Well, I think the subsegment comment, maybe we shouldn't take too much out of that, because in general, it's very much across the board in that segment. Then it can vary exactly how severe the market condition is. But in general, I don't think there's any area in the measure tools that is growing right now. So it's just a matter of slight variations on the lower level in market conditions. And sorry, the second question.
Coming back to that, you see no variations on order intake as well? Or is it just on deliveries?
No, but it's always some variations when you have different types of products and different types of markets. But I wouldn't say that there's any area that is significantly strong right now in this area. So it's small variations on lower levels. So I wouldn't draw too much into that comment I made earlier. It's pretty much across the board. But of course, it's not exactly the same in every product segment and every geographies. But it's relatively across the board weak in market conditions now in this year.
Outside of the block machines, do you see pricing getting tougher on the more sort of commoditized products? I mean, you have little commoditized products, but still you have some attachment with the business that could be more impacted, I guess.
No, not really. We stay firm in this. Okay, very helpful. The pricing question, yes, sure. No, we pay for them on that.
Okay, thanks. Thanks.
As a reminder, if you wish to ask a question, please dial pound key five on your telephone keypad. There are no more questions at this time, so I hand the conference back to the speakers for any closing comments. The next question comes from Robert Redding from Carnegie. Please go ahead.
Hi, morning. Maybe I could just ask on system solutions. So in this quarter, contract manufacturing had more deliveries than normal. Were there any other trends in the quarter, any segments within system solutions that accelerated or decelerated through Q3?

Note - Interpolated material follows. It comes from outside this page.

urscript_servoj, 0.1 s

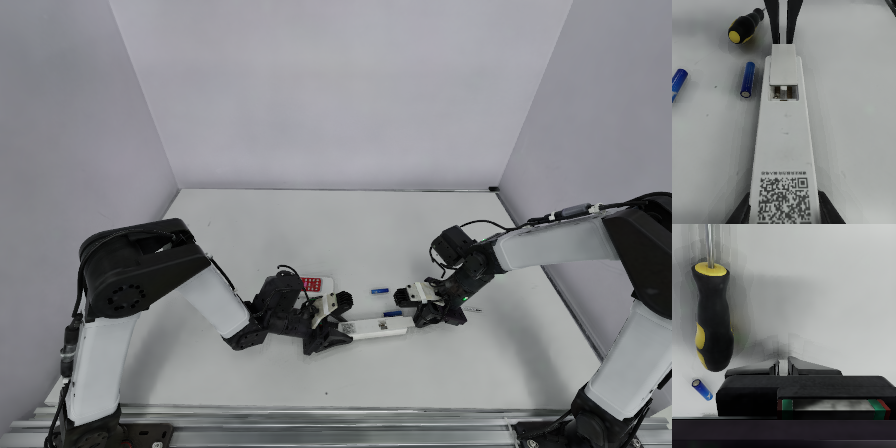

No, I would say that the trends that we've been experiencing throughout this year remains in the third quarter. Basically meaning that we see, as I said, some areas where we have niche segments where they're growing nicely. have you know a vast vast majority of maybe you know more industrial exposure of not capital goods and they are sort of maybe a little bit weaker but not you know dramatic and then we have a few areas uh such as infrastructure products and the you know construction exposed area and also some some companies with more i would say capex type of deliveries to to customers that still remain weaker in the course so it's I haven't seen any trend shift in this quarter compared to what we saw in Q2 or Q1 in that respect. Then, of course, the exact outcome can always vary a little bit, but as a general underlying feeling of the market condition hasn't changed.
Okay, perfect. Thanks so much.
Thank you.
There are no more questions at this time. So I hand the conference back to the speakers for any closing comments.
Okay. Thank you very much for listening and for the questions. And I wish everyone a nice continued day. Thank you.